AGENTLEASH_
SECTION

┌─ Getting Started ─┐

AgentLeash monitors and controls what files and resources AI coding agents access in your projects. See exactly what your agent touched, set boundaries on what it can reach, and maintain full visibility over automated changes.

The Problem

AI coding agents like Claude Code and Cursor are powerful, but they operate with broad access to your codebase.

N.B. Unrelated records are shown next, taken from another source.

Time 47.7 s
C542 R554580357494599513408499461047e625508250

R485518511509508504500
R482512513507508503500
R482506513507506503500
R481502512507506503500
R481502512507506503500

Without visibility:

[!] You don't know which files the agent actually read
[!] Sensitive files might be accessed unintentionally
[!] No audit trail for compliance or debugging
[!] Agents might modify files outside intended scope

The Solution

[1] Initialize AgentLeash in your project
[2] Define scope rules (allow, deny)
[3] Run your AI agent session through AgentLeash
[4] Review the access log after the session
[5] Refine rules based on actual behavior

Quick Start

terminal
# Install the CLI
$ npm install -g agentleash

# Initialize in your project
$ cd your-project
$ leash init
[/] Created .agentleash.yml

# Start a monitored session
$ leash watch --agent claude-code
╔═══════════════════════════════════════════╗
║  AGENTLEASH                  [WATCHING]   ║
╠═══════════════════════════════════════════╣
║  Agent:  Claude Code                      ║
║  Mode:   PASSIVE                          ║
╚═══════════════════════════════════════════╝
[*] Watching for file operations...

# ... run your AI agent normally ...
# Press Ctrl+C to stop and see summary

Supported AI Agents

Claude CodeSupported
CursorSupported
WindsurfSupported
GitHub CopilotSupported
AiderSupported
ContinueSupported

Agent Setup

Start a monitored session by passing the agent name with the --agent flag:

per-agent setup
# Claude Code
$ leash watch --agent claude-code

# Cursor
$ leash watch --agent cursor

# Windsurf
$ leash watch --agent windsurf

# Aider
$ leash watch --agent aider

# GitHub Copilot
$ leash watch --agent github-copilot

# Continue
$ leash watch --agent continue
[i] Works with any file-accessing agent
AgentLeash monitors at the filesystem level. Any tool that reads or writes files in your project directory will be tracked, regardless of native integration. The --agent flag labels the session for filtering in logs and reports.